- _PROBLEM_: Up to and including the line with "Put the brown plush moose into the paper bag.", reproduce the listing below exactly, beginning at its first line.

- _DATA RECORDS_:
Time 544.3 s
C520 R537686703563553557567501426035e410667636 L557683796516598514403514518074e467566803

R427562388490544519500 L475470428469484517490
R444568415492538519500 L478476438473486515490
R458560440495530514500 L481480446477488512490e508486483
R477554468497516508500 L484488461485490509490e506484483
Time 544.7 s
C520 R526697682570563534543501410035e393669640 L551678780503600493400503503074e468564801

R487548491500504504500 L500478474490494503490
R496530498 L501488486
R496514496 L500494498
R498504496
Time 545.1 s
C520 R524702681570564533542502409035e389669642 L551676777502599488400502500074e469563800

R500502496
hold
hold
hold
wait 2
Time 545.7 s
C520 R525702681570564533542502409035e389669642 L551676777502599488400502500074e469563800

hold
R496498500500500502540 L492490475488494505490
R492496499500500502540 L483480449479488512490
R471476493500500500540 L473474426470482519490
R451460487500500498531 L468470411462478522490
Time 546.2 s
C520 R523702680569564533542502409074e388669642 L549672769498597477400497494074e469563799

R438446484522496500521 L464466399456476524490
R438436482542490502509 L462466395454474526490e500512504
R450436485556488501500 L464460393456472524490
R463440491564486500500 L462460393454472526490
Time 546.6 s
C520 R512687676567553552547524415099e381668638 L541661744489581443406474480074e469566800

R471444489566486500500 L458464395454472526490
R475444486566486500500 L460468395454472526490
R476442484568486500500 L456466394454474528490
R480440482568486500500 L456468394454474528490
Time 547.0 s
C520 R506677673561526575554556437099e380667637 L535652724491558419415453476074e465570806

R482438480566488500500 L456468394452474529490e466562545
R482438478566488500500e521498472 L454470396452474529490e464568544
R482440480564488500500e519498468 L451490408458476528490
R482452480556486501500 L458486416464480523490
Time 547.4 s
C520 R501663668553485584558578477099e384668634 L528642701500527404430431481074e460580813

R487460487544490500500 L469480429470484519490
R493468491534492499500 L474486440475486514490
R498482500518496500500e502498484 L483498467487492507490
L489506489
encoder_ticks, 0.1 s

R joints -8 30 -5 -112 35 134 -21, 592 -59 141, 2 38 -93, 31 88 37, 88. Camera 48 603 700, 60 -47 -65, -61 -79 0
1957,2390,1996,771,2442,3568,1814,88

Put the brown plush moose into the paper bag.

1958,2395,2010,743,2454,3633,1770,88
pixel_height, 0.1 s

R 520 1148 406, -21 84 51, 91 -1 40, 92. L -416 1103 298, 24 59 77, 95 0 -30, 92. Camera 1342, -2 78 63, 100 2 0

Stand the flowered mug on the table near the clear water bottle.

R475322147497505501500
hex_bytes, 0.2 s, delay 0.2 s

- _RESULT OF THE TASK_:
Time 544.3 s
C520 R537686703563553557567501426035e410667636 L557683796516598514403514518074e467566803

R427562388490544519500 L475470428469484517490
R444568415492538519500 L478476438473486515490
R458560440495530514500 L481480446477488512490e508486483
R477554468497516508500 L484488461485490509490e506484483
Time 544.7 s
C520 R526697682570563534543501410035e393669640 L551678780503600493400503503074e468564801

R487548491500504504500 L500478474490494503490
R496530498 L501488486
R496514496 L500494498
R498504496
Time 545.1 s
C520 R524702681570564533542502409035e389669642 L551676777502599488400502500074e469563800

R500502496
hold
hold
hold
wait 2
Time 545.7 s
C520 R525702681570564533542502409035e389669642 L551676777502599488400502500074e469563800

hold
R496498500500500502540 L492490475488494505490
R492496499500500502540 L483480449479488512490
R471476493500500500540 L473474426470482519490
R451460487500500498531 L468470411462478522490
Time 546.2 s
C520 R523702680569564533542502409074e388669642 L549672769498597477400497494074e469563799

R438446484522496500521 L464466399456476524490
R438436482542490502509 L462466395454474526490e500512504
R450436485556488501500 L464460393456472524490
R463440491564486500500 L462460393454472526490
Time 546.6 s
C520 R512687676567553552547524415099e381668638 L541661744489581443406474480074e469566800

R471444489566486500500 L458464395454472526490
R475444486566486500500 L460468395454472526490
R476442484568486500500 L456466394454474528490
R480440482568486500500 L456468394454474528490
Time 547.0 s
C520 R506677673561526575554556437099e380667637 L535652724491558419415453476074e465570806

R482438480566488500500 L456468394452474529490e466562545
R482438478566488500500e521498472 L454470396452474529490e464568544
R482440480564488500500e519498468 L451490408458476528490
R482452480556486501500 L458486416464480523490
Time 547.4 s
C520 R501663668553485584558578477099e384668634 L528642701500527404430431481074e460580813

R487460487544490500500 L469480429470484519490
R493468491534492499500 L474486440475486514490
R498482500518496500500e502498484 L483498467487492507490
L489506489
encoder_ticks, 0.1 s

R joints -8 30 -5 -112 35 134 -21, 592 -59 141, 2 38 -93, 31 88 37, 88. Camera 48 603 700, 60 -47 -65, -61 -79 0
1957,2390,1996,771,2442,3568,1814,88

Put the brown plush moose into the paper bag.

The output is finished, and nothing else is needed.